丁浩然人很瘦削,五官端正,双眼透着一种斯文的精明。
时安夏却不入正题,只低头笑念《德习录》中被笔勾画的几行字:“一念错,行皆非,愧于心,则寝食难安;行善举,修德行,如朝市亦入山林,无谓寂与喧。”
一抬头,书房正中挂着一幅字,上书“心远风自来”。
她将书轻轻合上,抬头看向丁浩然,微微笑道,“好一个心远风自来!虚伪的无耻之徒!一边谋划着伯爷的爵位和家财,一边标榜自己心清人净,玉树兰芝。其实你们这种人啊,坊间有句话再合适不过……”
她说着停下,看一眼岑鸢。
岑鸢嘴角逸出一丝宠溺,无奈接下去,“坊间俗语:既要当婊子,又要立牌坊。”
时安夏挑眉,眼里满是讽刺再次看向丁浩然,“听到了吗?你就是这种人!”
丁浩然脸色惨白,在刚才那句“既要当婊子,又要立牌坊”的话一出来,他就像是被扒光了外衣,整个人颤栗起来。
在此之前,他还维系着一副谦谦君子的模样。
哪怕他已经被揭穿和亲侄女生了个儿子,哪怕他所谓的妻子做下了那么龌龊的事情。但他都还能面如清风,自我麻痹,自己就能把自己哄好,觉得人生就是一场修行。
我就是我,不被世俗所支配。我就算身在闹市,也如入山林。哪管喧闹和寂静。只要我内心干净,我就是这世间最干净的人。
而你们这些俗人,根本不懂我的高洁。
丁浩然此时面目狰狞,哪还有刚才淡定的样子,“滚!你们都给我滚!”
他冲上前,想抢过时安夏手里的书。
岑鸢却以为他要动手行凶,一个闪身错步,就将小姑娘护在身后。同一时间,一脚踹过去,把丁浩然踹得撞在书架上。

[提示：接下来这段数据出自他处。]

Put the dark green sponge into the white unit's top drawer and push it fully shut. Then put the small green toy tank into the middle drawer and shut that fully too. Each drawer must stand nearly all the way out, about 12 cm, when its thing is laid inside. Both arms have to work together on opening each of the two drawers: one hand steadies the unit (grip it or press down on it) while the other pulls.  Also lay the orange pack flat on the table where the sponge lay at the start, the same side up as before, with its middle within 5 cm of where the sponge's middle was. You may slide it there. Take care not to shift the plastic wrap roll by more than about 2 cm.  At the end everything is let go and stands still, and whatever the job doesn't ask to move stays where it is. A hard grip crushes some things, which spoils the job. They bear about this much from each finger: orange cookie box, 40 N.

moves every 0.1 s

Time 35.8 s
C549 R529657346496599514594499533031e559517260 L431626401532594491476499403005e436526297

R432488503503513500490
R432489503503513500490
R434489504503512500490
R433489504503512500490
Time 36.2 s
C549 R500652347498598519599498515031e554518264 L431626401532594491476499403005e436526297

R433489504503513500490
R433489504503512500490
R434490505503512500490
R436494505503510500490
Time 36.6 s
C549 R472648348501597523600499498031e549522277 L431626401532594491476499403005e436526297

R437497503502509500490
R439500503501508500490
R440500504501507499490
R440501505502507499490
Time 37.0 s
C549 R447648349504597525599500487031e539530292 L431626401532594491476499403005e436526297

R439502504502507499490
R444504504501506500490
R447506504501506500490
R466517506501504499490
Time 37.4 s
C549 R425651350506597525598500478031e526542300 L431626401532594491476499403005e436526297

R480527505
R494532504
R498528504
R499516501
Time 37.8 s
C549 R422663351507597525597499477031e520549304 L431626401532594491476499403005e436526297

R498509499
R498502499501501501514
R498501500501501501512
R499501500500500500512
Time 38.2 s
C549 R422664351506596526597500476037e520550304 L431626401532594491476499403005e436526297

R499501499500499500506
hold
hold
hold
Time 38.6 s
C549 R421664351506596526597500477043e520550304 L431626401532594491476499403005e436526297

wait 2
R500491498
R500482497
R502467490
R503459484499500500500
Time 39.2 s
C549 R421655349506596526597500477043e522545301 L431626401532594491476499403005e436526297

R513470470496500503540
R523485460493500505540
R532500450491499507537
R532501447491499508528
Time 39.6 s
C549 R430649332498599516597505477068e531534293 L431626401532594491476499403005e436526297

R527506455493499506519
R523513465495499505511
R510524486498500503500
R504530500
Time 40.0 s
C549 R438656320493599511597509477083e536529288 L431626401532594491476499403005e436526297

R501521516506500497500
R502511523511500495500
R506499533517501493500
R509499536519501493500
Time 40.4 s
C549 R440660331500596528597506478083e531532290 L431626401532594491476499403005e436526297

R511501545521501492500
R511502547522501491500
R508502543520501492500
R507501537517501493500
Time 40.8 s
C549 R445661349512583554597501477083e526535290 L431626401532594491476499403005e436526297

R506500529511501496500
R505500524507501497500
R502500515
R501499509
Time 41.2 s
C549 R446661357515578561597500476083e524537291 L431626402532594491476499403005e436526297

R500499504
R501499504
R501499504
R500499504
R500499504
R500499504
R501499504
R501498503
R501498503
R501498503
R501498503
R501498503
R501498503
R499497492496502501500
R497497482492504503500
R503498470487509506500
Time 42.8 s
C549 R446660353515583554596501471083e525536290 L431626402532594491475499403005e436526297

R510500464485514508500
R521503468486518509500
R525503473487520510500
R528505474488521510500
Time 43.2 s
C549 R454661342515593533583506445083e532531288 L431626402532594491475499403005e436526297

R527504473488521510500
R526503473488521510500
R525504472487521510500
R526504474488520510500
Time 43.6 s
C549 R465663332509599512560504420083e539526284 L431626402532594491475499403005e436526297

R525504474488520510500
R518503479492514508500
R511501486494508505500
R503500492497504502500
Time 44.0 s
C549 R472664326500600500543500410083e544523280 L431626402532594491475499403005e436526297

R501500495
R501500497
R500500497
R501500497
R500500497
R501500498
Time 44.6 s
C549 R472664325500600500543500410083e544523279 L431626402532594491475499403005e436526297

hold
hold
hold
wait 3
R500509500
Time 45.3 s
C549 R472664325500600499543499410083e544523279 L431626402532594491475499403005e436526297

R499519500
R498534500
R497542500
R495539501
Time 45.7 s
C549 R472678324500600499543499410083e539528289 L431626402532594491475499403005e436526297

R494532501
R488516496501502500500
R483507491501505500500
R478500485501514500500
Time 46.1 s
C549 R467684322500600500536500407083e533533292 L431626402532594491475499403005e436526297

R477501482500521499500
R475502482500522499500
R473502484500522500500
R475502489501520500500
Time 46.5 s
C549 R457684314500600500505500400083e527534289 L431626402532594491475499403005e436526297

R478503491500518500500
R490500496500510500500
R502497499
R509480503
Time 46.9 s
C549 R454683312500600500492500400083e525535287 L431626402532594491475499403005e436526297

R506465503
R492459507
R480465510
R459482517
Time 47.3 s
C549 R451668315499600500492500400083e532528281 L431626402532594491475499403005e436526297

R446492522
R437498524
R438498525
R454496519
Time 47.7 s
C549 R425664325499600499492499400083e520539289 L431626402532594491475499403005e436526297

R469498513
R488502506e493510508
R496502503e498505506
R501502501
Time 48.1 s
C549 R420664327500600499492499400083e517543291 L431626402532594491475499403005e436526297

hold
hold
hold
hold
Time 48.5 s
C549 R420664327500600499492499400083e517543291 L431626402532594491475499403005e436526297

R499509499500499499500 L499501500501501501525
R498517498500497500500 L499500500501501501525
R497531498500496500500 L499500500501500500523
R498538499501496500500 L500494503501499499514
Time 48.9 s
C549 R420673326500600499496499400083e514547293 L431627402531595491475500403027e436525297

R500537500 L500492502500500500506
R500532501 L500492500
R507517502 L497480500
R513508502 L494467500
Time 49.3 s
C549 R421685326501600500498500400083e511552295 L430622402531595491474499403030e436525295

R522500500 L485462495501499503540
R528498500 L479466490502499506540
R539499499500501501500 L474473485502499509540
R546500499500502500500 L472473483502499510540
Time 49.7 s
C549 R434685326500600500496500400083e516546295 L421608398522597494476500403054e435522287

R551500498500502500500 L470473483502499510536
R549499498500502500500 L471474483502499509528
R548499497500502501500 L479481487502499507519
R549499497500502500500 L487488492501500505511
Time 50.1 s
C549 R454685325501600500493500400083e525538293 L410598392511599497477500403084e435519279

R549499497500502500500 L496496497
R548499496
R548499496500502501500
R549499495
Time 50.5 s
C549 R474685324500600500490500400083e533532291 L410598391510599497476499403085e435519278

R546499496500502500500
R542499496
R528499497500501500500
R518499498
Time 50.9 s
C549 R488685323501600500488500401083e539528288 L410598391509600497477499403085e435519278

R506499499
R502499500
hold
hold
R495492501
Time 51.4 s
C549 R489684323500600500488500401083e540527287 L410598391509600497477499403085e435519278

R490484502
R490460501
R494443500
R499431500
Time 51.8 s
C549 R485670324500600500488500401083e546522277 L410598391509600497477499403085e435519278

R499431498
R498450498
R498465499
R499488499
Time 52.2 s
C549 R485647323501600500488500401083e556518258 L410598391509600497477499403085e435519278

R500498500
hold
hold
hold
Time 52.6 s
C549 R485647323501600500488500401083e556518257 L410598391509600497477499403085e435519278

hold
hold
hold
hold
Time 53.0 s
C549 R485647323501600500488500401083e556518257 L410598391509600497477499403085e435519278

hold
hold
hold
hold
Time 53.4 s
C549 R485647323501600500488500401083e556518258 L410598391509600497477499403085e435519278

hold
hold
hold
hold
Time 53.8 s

书架摇摇晃晃,架上的花瓶和书册掉落下来,砸在本就已经受伤的丁浩然身上。
他满头是血,满面沧桑。
丁咏珊尖叫一声,顾不得在姐姐面前演戏,扑在了男人身上,“小叔!”
众人听得这一声“小叔”,直起鸡皮疙瘩。
时安夏看着两人情深似海的样子,从岑鸢身后走出来,淡淡地问,“霍夫人,你还要听我继续给你讲下去吗?”
丁咏梅咬牙切齿,“麻烦姑娘解惑。”她还有太多想问的问题,可一时不知从哪里问起。
就算问了,丁咏珊也不会给她真实答案。
只有听这位侯府姑娘一席话,才能拨开迷雾见月明。
她想彻底死心。
时安夏就继续说下去了,“其实你这妹妹当初只是单纯不想让你在京城过得好,谁知你婆家宽厚,并不为难你。而这时的丁家已经举步维艰,就连你们家祖传的‘红案秋白’都被拿去当了。”
直到这时,众人看向时安夏的目光全部都充满敬畏。
原来,她不止是猜测推理,是真的对丁家有所了解。
丁浩然也是在听到“红案秋白”这几个字时,脸上浮现出痛苦的神色。
时安夏平静问他,“想必‘红案秋白’才是触发你对权贵和金钱向往的起因?”
看到对方扭曲到青筋暴起的脸,她知道,自己又猜对了。
时安夏沉静的双眼里满是嘲讽。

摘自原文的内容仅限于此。